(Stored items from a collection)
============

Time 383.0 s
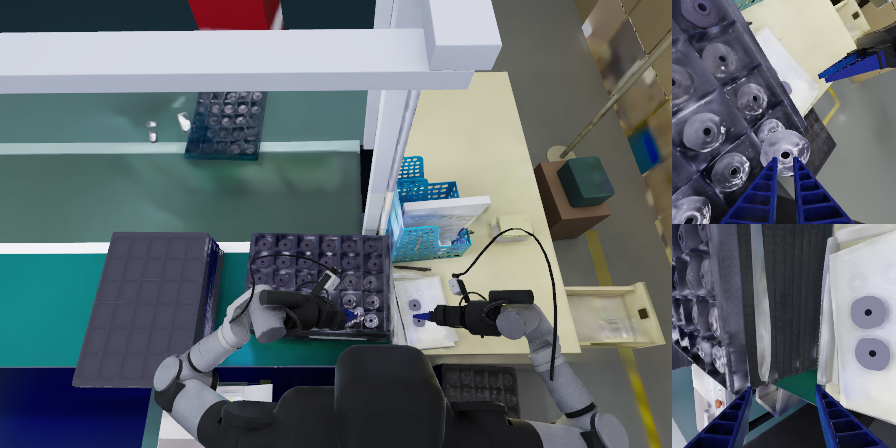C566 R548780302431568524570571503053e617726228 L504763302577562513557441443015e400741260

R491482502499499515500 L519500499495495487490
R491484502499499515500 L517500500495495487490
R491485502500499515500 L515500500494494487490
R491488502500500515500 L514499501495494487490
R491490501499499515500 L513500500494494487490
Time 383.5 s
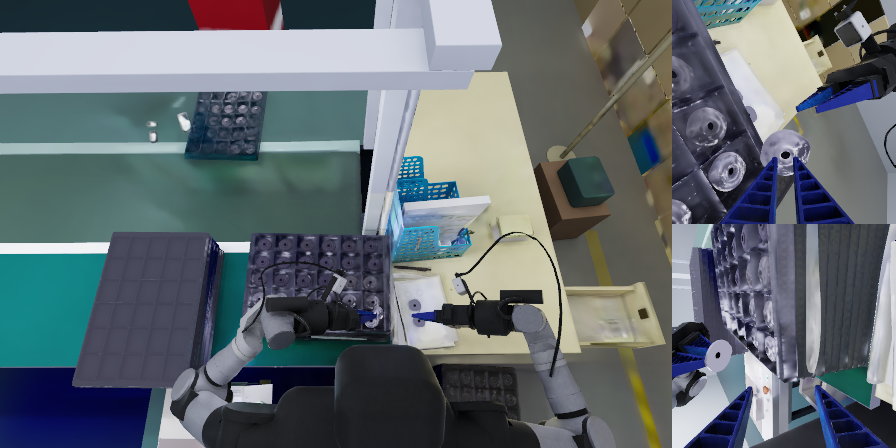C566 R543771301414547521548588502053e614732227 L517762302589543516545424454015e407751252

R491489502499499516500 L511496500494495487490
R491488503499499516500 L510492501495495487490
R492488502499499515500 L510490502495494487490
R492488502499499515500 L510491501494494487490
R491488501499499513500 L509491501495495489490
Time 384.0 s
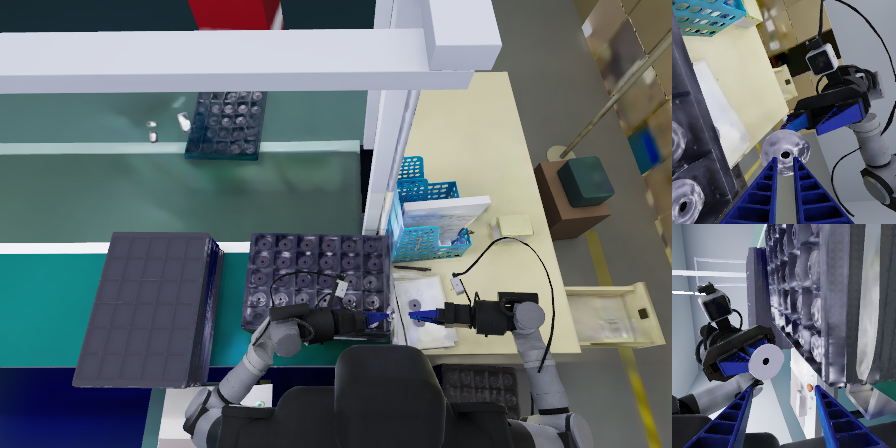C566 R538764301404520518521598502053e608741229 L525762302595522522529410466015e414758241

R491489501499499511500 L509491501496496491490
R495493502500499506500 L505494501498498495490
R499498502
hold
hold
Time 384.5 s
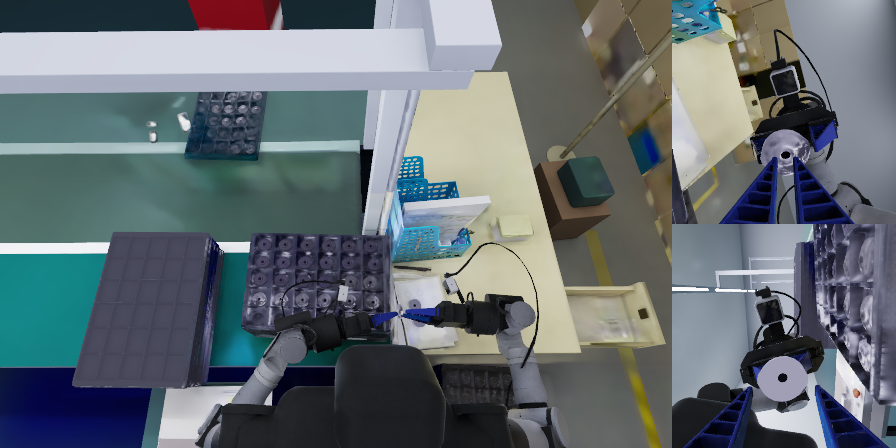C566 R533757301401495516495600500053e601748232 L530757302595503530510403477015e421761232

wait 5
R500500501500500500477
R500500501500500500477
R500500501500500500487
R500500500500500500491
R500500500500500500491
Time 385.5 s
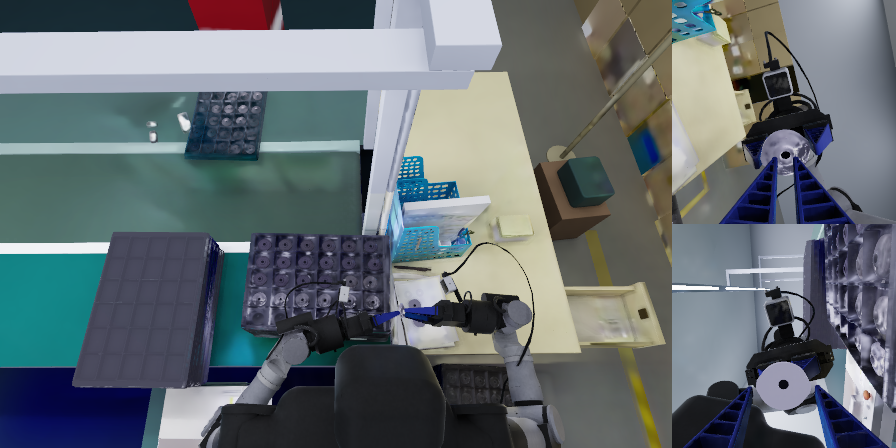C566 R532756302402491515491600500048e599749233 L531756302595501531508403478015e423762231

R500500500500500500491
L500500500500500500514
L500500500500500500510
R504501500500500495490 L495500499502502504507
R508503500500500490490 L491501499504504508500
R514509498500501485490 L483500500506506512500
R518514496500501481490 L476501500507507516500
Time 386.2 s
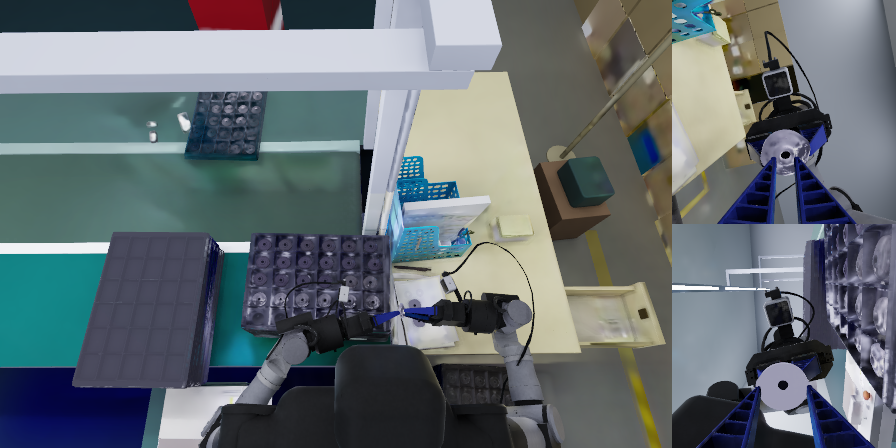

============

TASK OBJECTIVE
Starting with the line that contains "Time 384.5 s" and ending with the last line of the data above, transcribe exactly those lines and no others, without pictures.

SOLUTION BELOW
Time 384.5 s
C566 R533757301401495516495600500053e601748232 L530757302595503530510403477015e421761232

wait 5
R500500501500500500477
R500500501500500500477
R500500501500500500487
R500500500500500500491
R500500500500500500491
Time 385.5 s
C566 R532756302402491515491600500048e599749233 L531756302595501531508403478015e423762231

R500500500500500500491
L500500500500500500514
L500500500500500500510
R504501500500500495490 L495500499502502504507
R508503500500500490490 L491501499504504508500
R514509498500501485490 L483500500506506512500
R518514496500501481490 L476501500507507516500
Time 386.2 s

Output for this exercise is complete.